Venice’s Mobcrush, an iOS app that streams video of people playing mobile games, wants to be that platform.

The company raised a $4.9 million seed investment round this week from investors including Rincon Venture Partners, Crosscut Ventures, Lions Gate Entertainment Corp., CAA Ventures and BAM Ventures. It believes it can duplicate Twitch’s success live broadcasting PC and console video games with mobile games.

Mobcrush founder and Chief Executive Royce Disini said people enjoy watching mobile games for many of the same reasons they enjoy watching game play of console or PC games.

“There’s an entertainment value, there’s a learning value and there’s a community value,” he explained. “The community forms and watches someone play and they chat around it.”

The company, which also live streams noncompetitive mobile game play, is currently in private beta testing.

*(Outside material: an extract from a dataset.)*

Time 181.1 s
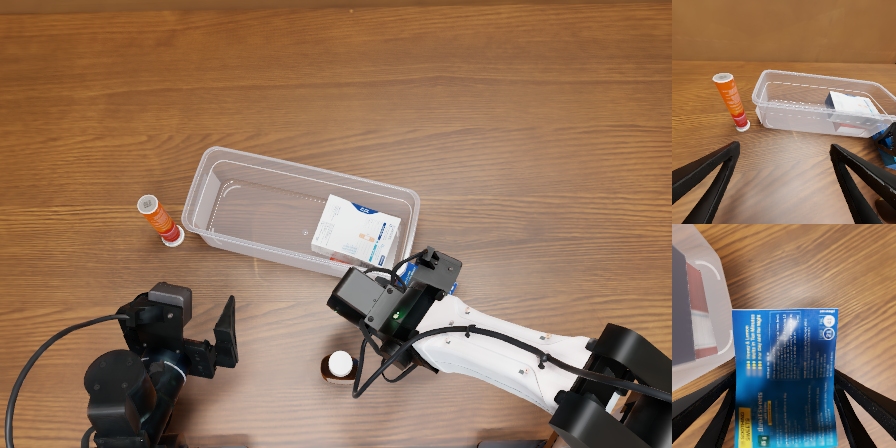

In March, Disini said, Mobcrush live streamed an experimental e-sports tournament for the mobile game “Hearthstone,” making it the first company to broadcast a competition right from mobile phones. The company has plans to live stream more tournaments this summer.

Ultimately, if mobile e-sports prove to be as exciting as their predecessors, Mobcrush’s backers see a media channel with even bigger prospects.

“E-sports are migrating to mobile and mobile is much bigger potential market than PC,” said Clinton Foy, investor and managing director of Venice’s Crosscut Ventures. “There are 2 billion mobile devices out there, and people want better content than just casual games. We think it’s a massive opportunity.”